# ollef/Earley

Fetching contributors…
Cannot retrieve contributors at this time
581 lines (473 sloc) 21 KB

% Earley's internals % Olle Fredriksson % Late 2015

This is an attempt to document the internals of the Earley library. The writing of this document was spurred both by a request to provide this documentation to help contributors and by some recent discussion regarding the readability of the implementation.

# Background

Let's start by having a look at how parser combinator libraries usually work. I'm aware that this doesn't give the full picture in terms of available libraries for parsing --- it ignores e.g. parser generators --- but I believe this way actually gives the best intuition for how the Earley library works.

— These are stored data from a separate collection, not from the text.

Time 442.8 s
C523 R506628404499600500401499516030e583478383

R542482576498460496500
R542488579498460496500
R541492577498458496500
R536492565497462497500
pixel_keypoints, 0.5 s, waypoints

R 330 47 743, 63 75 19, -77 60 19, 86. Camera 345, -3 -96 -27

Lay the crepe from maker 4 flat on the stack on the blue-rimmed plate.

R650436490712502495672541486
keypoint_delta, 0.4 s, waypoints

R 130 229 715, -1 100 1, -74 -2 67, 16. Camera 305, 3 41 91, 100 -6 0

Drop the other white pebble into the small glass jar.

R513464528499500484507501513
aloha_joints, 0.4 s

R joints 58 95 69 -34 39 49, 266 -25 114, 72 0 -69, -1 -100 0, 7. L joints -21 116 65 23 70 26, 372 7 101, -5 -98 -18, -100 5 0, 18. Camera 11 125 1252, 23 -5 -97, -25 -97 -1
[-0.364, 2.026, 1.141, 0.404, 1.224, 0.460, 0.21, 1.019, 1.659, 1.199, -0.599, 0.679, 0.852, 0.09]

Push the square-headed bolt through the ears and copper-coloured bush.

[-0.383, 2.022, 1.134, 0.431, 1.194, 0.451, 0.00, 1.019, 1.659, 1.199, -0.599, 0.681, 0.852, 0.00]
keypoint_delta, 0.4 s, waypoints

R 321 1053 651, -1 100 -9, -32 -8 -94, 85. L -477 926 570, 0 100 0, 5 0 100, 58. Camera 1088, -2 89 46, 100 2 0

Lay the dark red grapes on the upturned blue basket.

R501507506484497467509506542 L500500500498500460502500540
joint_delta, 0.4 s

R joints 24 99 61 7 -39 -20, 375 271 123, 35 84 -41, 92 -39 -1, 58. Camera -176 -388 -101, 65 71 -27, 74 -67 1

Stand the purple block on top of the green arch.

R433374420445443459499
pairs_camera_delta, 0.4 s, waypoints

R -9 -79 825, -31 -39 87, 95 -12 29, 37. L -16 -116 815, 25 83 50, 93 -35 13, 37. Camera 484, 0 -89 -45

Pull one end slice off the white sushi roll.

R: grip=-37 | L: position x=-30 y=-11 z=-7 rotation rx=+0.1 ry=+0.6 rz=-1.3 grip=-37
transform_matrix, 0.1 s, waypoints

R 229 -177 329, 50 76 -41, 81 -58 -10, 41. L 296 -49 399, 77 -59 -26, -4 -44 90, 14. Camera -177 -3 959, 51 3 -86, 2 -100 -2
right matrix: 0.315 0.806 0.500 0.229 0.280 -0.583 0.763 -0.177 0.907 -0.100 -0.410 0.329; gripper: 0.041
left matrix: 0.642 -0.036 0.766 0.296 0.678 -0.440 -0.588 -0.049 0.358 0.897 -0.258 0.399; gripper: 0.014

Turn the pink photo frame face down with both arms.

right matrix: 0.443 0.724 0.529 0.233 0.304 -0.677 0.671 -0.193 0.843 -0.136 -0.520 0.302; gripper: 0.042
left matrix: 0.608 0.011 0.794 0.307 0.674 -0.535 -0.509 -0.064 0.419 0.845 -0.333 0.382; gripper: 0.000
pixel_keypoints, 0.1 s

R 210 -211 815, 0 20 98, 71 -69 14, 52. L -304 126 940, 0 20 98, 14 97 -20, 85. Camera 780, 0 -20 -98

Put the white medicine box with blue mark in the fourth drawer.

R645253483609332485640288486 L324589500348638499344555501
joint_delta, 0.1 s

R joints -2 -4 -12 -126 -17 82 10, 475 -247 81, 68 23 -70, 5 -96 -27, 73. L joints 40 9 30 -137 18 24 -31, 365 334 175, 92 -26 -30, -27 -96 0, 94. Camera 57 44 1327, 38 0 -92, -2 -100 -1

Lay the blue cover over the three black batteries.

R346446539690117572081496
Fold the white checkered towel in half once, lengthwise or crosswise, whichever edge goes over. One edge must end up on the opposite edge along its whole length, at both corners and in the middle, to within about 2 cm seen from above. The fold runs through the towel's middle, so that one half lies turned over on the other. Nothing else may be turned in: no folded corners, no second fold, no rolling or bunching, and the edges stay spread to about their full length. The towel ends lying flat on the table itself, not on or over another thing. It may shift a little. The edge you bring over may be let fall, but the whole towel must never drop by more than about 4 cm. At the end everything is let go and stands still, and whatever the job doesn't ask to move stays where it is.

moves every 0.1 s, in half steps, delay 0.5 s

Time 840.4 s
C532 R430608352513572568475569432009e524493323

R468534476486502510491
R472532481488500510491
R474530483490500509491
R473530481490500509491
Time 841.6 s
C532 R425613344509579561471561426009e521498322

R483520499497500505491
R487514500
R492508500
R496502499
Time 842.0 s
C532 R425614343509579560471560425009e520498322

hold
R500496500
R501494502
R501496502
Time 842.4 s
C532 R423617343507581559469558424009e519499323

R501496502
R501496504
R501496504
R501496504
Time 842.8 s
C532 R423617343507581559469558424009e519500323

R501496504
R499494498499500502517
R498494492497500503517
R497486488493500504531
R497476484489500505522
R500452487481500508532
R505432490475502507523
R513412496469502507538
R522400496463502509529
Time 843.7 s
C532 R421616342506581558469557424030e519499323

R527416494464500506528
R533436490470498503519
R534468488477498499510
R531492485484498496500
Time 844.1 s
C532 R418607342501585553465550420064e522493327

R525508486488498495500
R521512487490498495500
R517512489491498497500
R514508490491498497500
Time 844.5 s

On the surface I think that the Earley library is more similar to combinator libraries than to parser generators because of the (Applicative, embedded in a powerful host language) interface that it provides. However, the functionality that it provides may more accurately be compared to parser generator libraries.

## Parser combinators

I know of three ways that parser combinator libraries handle alternatives:

• Greedy, or LL(1): Commit to an alternative the instant it has consumed a symbol. Always start with the leftmost alternative. This is classical recursive descent.
• Backtracking: Go back and try the other alternatives if an alternative fails (i.e. depth-first).
• Parallel: Try all alternatives in parallel (i.e. breadth-first)

Some examples of libraries in these categories are

• Parsec, which is greedy by default, but backtracks from wherever the `try` combinator is used,
• Attoparsec, which is backtracking, and
• Parsek (a.k.a. parallel parsing processes), which is parallel.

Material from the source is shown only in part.